The Latvian banking sector earned a total of 246.2 million euros in 2013, new data shows.
New figures from the Financial and Capital Market Commission show how the banking sector's return on equity increased to eight percent by the end of December last year from 5 percent in 2012.
Last year, fifteen Latvian banks and five foreign banks' branches, which account for almost 95 percent of the banking sector's total assets, operated with profit.
The bank's cost and income structure has stabilized, the Financial and Capital Market Commission says.
The increase in banks' profit is mostly attributable to 10.4 percent rise in net interest income, 13.6 percent increase in net commissions, whereas net provisions for impaired loans decreased 10.9 percent.

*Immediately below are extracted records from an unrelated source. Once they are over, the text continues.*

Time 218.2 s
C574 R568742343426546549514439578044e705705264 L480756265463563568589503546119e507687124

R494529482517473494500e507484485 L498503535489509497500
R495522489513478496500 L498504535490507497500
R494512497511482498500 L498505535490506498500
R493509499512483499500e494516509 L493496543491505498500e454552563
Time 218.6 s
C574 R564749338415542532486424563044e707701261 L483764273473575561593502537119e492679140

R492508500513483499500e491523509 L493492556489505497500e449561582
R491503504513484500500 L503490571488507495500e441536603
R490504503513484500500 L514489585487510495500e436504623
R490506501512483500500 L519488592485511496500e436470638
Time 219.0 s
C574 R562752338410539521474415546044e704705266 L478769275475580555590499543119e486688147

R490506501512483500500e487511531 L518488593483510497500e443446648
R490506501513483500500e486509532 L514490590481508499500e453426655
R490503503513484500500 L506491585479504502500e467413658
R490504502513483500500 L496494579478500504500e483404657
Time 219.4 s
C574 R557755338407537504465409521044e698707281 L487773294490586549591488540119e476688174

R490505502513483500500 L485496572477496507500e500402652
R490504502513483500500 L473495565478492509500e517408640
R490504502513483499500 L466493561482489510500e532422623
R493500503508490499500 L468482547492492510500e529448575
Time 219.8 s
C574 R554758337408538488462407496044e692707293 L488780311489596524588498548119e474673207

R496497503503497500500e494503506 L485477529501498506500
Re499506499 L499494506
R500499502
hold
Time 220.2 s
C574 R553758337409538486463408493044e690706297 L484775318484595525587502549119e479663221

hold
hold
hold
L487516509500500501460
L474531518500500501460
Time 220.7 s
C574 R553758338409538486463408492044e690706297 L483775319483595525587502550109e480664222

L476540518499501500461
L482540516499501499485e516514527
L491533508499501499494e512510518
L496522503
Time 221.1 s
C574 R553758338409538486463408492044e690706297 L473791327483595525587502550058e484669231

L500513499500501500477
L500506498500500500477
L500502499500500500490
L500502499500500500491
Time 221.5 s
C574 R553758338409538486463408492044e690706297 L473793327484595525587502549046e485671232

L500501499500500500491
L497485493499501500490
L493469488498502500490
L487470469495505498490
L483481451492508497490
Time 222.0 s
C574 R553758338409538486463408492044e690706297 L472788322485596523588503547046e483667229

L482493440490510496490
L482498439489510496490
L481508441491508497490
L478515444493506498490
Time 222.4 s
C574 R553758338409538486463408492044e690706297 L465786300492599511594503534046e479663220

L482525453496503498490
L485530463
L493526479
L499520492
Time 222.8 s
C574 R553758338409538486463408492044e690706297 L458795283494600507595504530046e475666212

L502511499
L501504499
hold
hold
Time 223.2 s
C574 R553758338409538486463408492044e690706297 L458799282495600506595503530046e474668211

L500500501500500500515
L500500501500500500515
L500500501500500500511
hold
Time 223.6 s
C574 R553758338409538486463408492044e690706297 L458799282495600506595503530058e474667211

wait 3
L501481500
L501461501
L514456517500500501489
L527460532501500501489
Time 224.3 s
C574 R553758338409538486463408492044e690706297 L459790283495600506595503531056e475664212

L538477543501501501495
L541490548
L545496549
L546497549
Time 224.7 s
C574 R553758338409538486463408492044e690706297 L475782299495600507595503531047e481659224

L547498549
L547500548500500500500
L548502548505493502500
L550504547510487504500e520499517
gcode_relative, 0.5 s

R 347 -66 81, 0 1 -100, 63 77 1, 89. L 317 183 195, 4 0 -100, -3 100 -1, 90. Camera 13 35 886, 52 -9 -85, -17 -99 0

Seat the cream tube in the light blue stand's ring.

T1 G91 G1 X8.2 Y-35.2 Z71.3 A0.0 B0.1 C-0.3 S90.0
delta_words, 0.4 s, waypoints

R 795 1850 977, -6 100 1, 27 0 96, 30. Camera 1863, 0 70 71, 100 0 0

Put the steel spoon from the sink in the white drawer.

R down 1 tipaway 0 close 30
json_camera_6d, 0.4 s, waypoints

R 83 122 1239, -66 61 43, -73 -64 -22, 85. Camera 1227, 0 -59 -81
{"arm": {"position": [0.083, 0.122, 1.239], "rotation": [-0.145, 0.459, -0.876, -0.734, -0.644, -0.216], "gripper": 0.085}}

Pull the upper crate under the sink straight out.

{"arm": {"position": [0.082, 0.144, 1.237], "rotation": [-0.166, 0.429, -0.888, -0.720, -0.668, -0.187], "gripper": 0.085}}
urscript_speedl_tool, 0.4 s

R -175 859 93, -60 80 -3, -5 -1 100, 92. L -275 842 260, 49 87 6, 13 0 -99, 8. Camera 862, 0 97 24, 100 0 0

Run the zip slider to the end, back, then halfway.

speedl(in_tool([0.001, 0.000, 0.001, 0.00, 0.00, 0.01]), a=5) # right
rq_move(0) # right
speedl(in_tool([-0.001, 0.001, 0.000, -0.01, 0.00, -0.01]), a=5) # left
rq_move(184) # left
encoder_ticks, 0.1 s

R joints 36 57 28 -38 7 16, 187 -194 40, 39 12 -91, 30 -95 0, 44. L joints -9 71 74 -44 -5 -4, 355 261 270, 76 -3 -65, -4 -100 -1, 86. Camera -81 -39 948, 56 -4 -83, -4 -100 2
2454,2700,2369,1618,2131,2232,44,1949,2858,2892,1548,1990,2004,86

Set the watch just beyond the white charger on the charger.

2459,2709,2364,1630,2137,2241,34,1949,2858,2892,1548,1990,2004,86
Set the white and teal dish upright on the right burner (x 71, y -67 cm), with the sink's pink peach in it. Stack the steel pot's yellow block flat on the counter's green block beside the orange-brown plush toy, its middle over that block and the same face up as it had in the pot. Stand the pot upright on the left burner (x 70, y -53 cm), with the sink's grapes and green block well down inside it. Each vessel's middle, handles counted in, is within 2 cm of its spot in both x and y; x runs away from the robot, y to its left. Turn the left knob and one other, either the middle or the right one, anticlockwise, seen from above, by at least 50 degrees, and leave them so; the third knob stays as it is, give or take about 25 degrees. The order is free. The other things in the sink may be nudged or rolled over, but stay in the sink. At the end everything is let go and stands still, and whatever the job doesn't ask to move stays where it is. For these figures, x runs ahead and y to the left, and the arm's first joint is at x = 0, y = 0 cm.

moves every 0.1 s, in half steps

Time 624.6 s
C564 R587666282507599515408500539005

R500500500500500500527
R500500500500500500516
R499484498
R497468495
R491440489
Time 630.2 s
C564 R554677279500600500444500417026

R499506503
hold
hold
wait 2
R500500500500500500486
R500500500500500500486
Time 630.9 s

After three years of losses, the banking sector returned to profit in 2012 when Latvian banks earned a total of 174 million euros.
The Financial and Capital Market Commission's Chairman Kristaps Zakulis believes that bank's profitability this year will be similar to that of 2013, adding that banks will continue to look for more efficient solutions.
The year 2013 was a balanced for the banking sector in Latvia; all market players are well prepared for continuing development this year, said Zakulis.
Three credit institutions halted operations in Latvia last year: "GE Money Bank", UniCredit Bank" and Latvian Mortgage and Land Bank" (Latvijas Hipoteku un zemes banka), therefore there were 26 credit institutions in Latvia at the beginning of this year - seventeen banks and nine foreign banks' branches.
The total number of financial institutions in the European Union decreased 3.6 percent last year; at the beginning of 2014, there were 8,476 financial institutions in the EU.